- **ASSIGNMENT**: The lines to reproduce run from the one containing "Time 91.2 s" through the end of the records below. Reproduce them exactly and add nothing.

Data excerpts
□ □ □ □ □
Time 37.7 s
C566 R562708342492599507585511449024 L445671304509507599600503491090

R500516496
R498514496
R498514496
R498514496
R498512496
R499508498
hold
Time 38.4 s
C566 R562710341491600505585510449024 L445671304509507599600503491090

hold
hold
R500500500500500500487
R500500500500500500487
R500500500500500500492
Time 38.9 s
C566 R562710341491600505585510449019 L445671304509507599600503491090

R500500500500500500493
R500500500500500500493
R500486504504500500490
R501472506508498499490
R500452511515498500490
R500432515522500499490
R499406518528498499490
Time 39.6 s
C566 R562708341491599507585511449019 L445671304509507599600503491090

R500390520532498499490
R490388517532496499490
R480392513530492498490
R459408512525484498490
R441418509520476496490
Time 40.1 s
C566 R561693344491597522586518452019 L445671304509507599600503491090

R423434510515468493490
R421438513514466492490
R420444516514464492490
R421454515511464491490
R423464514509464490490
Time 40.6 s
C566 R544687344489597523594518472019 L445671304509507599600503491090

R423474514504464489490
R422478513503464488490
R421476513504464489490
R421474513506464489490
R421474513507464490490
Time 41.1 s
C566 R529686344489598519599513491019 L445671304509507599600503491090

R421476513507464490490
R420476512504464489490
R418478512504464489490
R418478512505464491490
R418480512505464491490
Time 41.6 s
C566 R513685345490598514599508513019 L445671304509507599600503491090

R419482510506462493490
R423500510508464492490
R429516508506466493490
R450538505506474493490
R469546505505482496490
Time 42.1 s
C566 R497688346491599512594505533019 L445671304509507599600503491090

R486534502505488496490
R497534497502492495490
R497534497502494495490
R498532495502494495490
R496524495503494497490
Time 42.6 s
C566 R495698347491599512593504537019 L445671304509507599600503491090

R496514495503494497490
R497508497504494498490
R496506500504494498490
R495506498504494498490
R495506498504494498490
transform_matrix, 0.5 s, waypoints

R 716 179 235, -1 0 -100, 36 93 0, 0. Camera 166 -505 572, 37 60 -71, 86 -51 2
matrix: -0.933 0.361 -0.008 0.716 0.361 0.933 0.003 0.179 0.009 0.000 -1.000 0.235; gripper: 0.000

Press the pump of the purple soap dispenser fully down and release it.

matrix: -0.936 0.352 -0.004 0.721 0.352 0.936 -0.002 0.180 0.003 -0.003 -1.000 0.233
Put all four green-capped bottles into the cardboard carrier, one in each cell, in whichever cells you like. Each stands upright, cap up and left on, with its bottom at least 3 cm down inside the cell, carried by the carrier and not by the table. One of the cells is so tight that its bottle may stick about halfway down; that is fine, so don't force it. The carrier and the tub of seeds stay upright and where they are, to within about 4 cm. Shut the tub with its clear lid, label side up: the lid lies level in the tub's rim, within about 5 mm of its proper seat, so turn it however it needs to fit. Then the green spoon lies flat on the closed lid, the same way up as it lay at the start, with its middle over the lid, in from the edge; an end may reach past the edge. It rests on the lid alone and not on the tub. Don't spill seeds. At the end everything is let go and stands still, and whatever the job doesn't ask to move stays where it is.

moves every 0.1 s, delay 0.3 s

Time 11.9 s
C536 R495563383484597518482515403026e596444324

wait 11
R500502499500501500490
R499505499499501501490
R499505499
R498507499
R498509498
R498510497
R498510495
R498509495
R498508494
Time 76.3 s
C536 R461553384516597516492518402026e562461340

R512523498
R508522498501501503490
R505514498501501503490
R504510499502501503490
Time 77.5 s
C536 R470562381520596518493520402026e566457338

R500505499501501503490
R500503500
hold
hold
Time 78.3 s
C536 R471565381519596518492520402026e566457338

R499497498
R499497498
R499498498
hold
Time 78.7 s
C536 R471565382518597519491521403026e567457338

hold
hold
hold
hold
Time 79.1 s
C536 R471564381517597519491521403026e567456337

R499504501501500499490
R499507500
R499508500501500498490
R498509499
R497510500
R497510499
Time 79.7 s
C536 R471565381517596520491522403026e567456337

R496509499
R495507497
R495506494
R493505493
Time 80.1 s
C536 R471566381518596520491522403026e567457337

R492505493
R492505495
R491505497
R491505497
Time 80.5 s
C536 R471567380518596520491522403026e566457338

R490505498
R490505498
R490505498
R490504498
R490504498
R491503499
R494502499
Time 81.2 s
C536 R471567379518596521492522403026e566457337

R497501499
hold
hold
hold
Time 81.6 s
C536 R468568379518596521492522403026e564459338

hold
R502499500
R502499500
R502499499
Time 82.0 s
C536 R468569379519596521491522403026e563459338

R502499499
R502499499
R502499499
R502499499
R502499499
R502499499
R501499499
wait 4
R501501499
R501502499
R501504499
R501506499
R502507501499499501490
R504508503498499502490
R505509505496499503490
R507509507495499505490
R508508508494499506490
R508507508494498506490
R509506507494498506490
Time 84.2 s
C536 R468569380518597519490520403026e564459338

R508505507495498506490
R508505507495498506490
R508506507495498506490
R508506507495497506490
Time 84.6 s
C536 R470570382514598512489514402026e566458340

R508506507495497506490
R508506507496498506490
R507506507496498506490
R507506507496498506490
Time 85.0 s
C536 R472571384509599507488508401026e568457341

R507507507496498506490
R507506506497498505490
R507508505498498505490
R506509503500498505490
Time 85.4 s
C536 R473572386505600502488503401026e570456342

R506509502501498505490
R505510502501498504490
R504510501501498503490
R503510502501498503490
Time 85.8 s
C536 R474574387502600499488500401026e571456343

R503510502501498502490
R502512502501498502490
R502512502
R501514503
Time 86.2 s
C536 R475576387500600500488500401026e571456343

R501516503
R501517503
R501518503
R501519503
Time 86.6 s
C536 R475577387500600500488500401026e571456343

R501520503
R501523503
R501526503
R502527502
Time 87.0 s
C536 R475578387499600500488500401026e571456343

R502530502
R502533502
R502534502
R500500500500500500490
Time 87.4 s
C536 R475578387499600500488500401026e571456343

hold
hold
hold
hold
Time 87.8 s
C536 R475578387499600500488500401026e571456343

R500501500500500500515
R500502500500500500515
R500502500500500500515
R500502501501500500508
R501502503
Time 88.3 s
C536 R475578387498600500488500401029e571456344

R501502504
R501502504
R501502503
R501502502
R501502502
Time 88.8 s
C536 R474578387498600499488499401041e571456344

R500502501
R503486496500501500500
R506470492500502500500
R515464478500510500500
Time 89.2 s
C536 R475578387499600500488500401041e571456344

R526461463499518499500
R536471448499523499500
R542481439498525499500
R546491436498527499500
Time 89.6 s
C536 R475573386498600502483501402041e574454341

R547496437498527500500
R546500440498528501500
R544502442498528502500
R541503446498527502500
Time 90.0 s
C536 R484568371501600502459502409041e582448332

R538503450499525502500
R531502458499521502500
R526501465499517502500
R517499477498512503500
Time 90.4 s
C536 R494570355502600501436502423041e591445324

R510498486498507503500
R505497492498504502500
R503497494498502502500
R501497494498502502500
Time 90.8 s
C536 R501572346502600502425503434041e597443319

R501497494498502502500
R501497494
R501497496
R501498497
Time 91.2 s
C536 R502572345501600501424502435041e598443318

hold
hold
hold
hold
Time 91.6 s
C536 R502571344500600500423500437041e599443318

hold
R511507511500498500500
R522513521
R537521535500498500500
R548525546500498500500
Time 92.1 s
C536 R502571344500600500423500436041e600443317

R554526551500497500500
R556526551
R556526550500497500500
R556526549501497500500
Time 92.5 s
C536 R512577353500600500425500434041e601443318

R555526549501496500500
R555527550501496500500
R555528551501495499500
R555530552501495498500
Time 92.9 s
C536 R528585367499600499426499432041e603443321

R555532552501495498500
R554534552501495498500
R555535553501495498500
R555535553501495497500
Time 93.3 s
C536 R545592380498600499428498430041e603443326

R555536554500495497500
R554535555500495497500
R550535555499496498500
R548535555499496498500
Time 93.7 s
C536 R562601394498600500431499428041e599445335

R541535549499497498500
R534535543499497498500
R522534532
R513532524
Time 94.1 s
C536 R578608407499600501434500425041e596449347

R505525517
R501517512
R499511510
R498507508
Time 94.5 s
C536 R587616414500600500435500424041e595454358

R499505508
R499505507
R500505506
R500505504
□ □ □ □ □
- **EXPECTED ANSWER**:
Time 91.2 s
C536 R502572345501600501424502435041e598443318

hold
hold
hold
hold
Time 91.6 s
C536 R502571344500600500423500437041e599443318

hold
R511507511500498500500
R522513521
R537521535500498500500
R548525546500498500500
Time 92.1 s
C536 R502571344500600500423500436041e600443317

R554526551500497500500
R556526551
R556526550500497500500
R556526549501497500500
Time 92.5 s
C536 R512577353500600500425500434041e601443318

R555526549501496500500
R555527550501496500500
R555528551501495499500
R555530552501495498500
Time 92.9 s
C536 R528585367499600499426499432041e603443321

R555532552501495498500
R554534552501495498500
R555535553501495498500
R555535553501495497500
Time 93.3 s
C536 R545592380498600499428498430041e603443326

R555536554500495497500
R554535555500495497500
R550535555499496498500
R548535555499496498500
Time 93.7 s
C536 R562601394498600500431499428041e599445335

R541535549499497498500
R534535543499497498500
R522534532
R513532524
Time 94.1 s
C536 R578608407499600501434500425041e596449347

R505525517
R501517512
R499511510
R498507508
Time 94.5 s
C536 R587616414500600500435500424041e595454358

R499505508
R499505507
R500505506
R500505504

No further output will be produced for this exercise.